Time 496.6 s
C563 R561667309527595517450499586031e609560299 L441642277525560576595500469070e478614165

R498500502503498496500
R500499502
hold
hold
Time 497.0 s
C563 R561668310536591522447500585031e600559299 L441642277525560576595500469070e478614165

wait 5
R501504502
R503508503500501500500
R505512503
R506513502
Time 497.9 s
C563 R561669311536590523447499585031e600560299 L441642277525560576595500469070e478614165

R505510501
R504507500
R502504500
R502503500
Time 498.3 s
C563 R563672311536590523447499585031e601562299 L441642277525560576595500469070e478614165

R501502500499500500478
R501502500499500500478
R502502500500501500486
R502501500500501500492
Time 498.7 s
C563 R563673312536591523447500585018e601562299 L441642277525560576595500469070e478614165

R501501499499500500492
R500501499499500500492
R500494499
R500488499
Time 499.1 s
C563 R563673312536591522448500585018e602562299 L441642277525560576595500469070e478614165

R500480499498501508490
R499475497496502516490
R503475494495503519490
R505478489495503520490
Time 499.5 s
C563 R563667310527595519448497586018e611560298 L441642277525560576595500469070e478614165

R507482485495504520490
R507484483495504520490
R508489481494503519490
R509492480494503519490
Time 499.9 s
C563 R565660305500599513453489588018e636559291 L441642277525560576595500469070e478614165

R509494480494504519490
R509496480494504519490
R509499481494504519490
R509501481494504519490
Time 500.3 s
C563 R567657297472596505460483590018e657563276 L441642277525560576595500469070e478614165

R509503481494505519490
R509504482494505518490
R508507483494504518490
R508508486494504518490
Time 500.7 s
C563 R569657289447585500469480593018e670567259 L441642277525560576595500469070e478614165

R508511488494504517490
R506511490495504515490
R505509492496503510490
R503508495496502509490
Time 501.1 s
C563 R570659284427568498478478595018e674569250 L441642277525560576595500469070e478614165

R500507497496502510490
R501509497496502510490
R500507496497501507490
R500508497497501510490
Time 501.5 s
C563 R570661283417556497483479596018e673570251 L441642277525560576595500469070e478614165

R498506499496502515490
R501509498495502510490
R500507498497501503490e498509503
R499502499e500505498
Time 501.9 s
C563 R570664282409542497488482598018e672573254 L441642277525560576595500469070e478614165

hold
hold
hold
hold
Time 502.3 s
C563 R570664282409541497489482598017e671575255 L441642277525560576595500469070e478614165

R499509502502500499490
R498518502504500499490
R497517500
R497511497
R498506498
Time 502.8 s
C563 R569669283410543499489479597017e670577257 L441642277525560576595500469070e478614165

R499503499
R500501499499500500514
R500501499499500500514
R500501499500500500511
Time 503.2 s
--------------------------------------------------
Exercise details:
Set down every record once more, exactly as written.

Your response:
Time 496.6 s
C563 R561667309527595517450499586031e609560299 L441642277525560576595500469070e478614165

R498500502503498496500
R500499502
hold
hold
Time 497.0 s
C563 R561668310536591522447500585031e600559299 L441642277525560576595500469070e478614165

wait 5
R501504502
R503508503500501500500
R505512503
R506513502
Time 497.9 s
C563 R561669311536590523447499585031e600560299 L441642277525560576595500469070e478614165

R505510501
R504507500
R502504500
R502503500
Time 498.3 s
C563 R563672311536590523447499585031e601562299 L441642277525560576595500469070e478614165

R501502500499500500478
R501502500499500500478
R502502500500501500486
R502501500500501500492
Time 498.7 s
C563 R563673312536591523447500585018e601562299 L441642277525560576595500469070e478614165

R501501499499500500492
R500501499499500500492
R500494499
R500488499
Time 499.1 s
C563 R563673312536591522448500585018e602562299 L441642277525560576595500469070e478614165

R500480499498501508490
R499475497496502516490
R503475494495503519490
R505478489495503520490
Time 499.5 s
C563 R563667310527595519448497586018e611560298 L441642277525560576595500469070e478614165

R507482485495504520490
R507484483495504520490
R508489481494503519490
R509492480494503519490
Time 499.9 s
C563 R565660305500599513453489588018e636559291 L441642277525560576595500469070e478614165

R509494480494504519490
R509496480494504519490
R509499481494504519490
R509501481494504519490
Time 500.3 s
C563 R567657297472596505460483590018e657563276 L441642277525560576595500469070e478614165

R509503481494505519490
R509504482494505518490
R508507483494504518490
R508508486494504518490
Time 500.7 s
C563 R569657289447585500469480593018e670567259 L441642277525560576595500469070e478614165

R508511488494504517490
R506511490495504515490
R505509492496503510490
R503508495496502509490
Time 501.1 s
C563 R570659284427568498478478595018e674569250 L441642277525560576595500469070e478614165

R500507497496502510490
R501509497496502510490
R500507496497501507490
R500508497497501510490
Time 501.5 s
C563 R570661283417556497483479596018e673570251 L441642277525560576595500469070e478614165

R498506499496502515490
R501509498495502510490
R500507498497501503490e498509503
R499502499e500505498
Time 501.9 s
C563 R570664282409542497488482598018e672573254 L441642277525560576595500469070e478614165

hold
hold
hold
hold
Time 502.3 s
C563 R570664282409541497489482598017e671575255 L441642277525560576595500469070e478614165

R499509502502500499490
R498518502504500499490
R497517500
R497511497
R498506498
Time 502.8 s
C563 R569669283410543499489479597017e670577257 L441642277525560576595500469070e478614165

R499503499
R500501499499500500514
R500501499499500500514
R500501499500500500511
Time 503.2 s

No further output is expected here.